本件患者が亡くなったことは重い事実であるが、被告人は、わが国の臨床医学実践の医療水準に即して、可能な限りの医療を尽くしたのであるから、被告人を無罪とすることが法的正義にかなうというべきである。
裁判長:以上ですね。では、意見陳述にうつります。
【被告人意見陳述】
患者さんに対しまして、信頼して受診していただいていたのに、お亡くなりになるという最悪の結果になりましたことに、本当に申し訳なく思っております。
初めて病院を受診されたときから、お見送りをさせていただいたときのいろいろな場面が、現在も頭に浮かび、離れません。
あの状況で、もっといい方法はなかったのかとの思いにいつも考えがいきますが、どうしても思い浮かばずにいます。
ご家族の方に、わかっていただきたいと思っているのですが、なかなか受け入れていただくことは難しいと考えております。

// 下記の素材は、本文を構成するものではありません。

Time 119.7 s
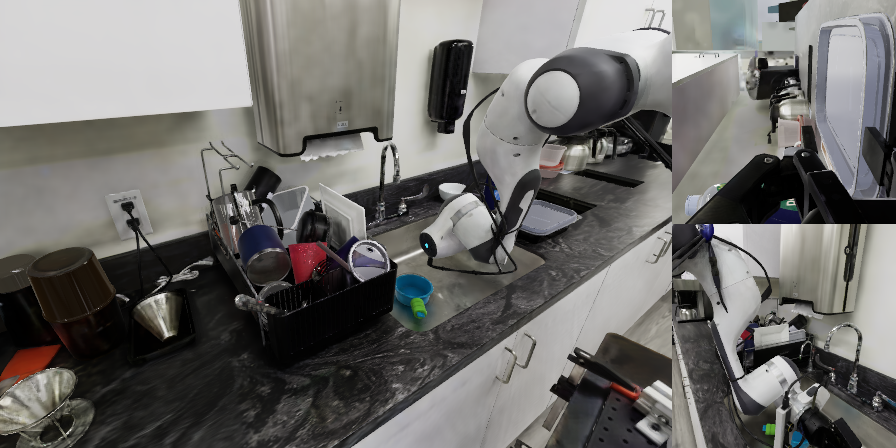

亡くなられたという事実は変えようもない結果ですので、私も非常に重い事実として受け止めております。ご家族の皆様には、大変つらい思いをさせてしまい、まことに申し訳ありません。
今回、できる限りのことは一生懸命行いました。
精一杯できるだけのことを行いましたが、悪い結果になり、一医師として非常に悲しく、悔しい思いをしております。
私は、真摯な気持ち、態度で、医療、産婦人科医療の現場におりました。
再び医師として働かせていただけるのであれば、また地域医療の一端を担いたいと考えております。
裁判所に対しましては、私の話に耳を傾けてくださり、また、真剣に審理していただきましたことに、深く感謝しております。
あらためまして、ご冥福を心よりお祈り申し上げます。
裁判長:次回、判決ですが、8月20日水曜日の午前10時からです。